Water supplies to 200,000 people in Shuyang county of east China's Jiangsu Province have been halted for more than 40 hours after ammonia and azote polluted a local river.
The county government said it was unable to tell when supplies would resume because the environment watchdog was yet to pinpoint the source of the pollutants before measures could be taken to curb the spill.
Harmful substances were detected in the water at 3:00 pm on Monday and the level of 28 mg per cubic meter is about three times the upper limit for drinkable water.
"The tap water turned yellowish and smelly at 3:00 pm.
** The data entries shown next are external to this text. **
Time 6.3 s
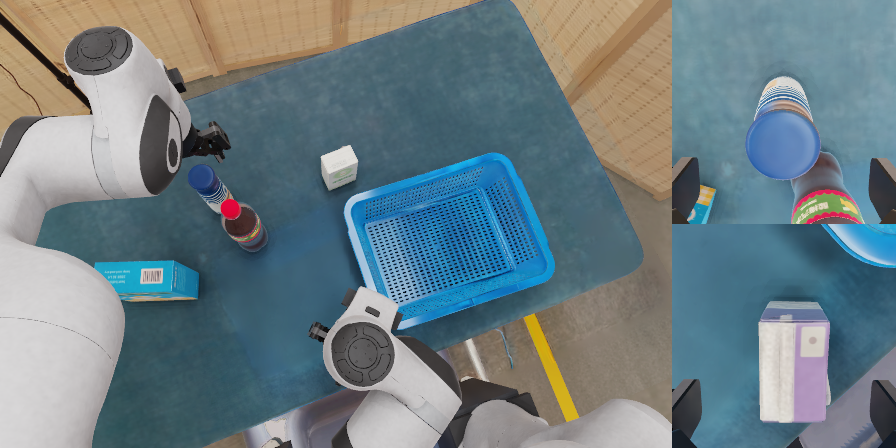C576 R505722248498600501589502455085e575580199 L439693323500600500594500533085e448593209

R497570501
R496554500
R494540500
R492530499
Supplies were cut off after a while," said Li Jinping, a resident in Xuefu Community in the county proper.
A resident from neighboring Huayuan Community complained her house had had no tap water since midday Monday. "Except for a few drops of red, stinky water on Monday night," said Wang Yinzhen.
An initial investigation indicated the pollution could have been caused by industrial sewage from chemical plants on the upper reaches of the Xinyi River, which originates in Shandong Province.
The county government is seeking help from Shandong to trace the pollution source.
Meanwhile, it has arranged alternative water supplies from 33 unpolluted wells, a spokesman with the county government said.
He said the county had also diverted water from Hongze Lake into local water sources to dilute the pollutants.
Jiangsu suffered another water crisis at the end of May, when a severe blue-green algae outbreak left tap water undrinkable for a week for half of the 2.3 million residents in Wuxi city.
Barely two weeks after the water returned normal, satellite pictures captured on June 15 indicated another algae bloom spanning 800 square kilometers in the central-western and northern parts of the lake, causing wide-spread concern in cities along China's third largest fresh water lake.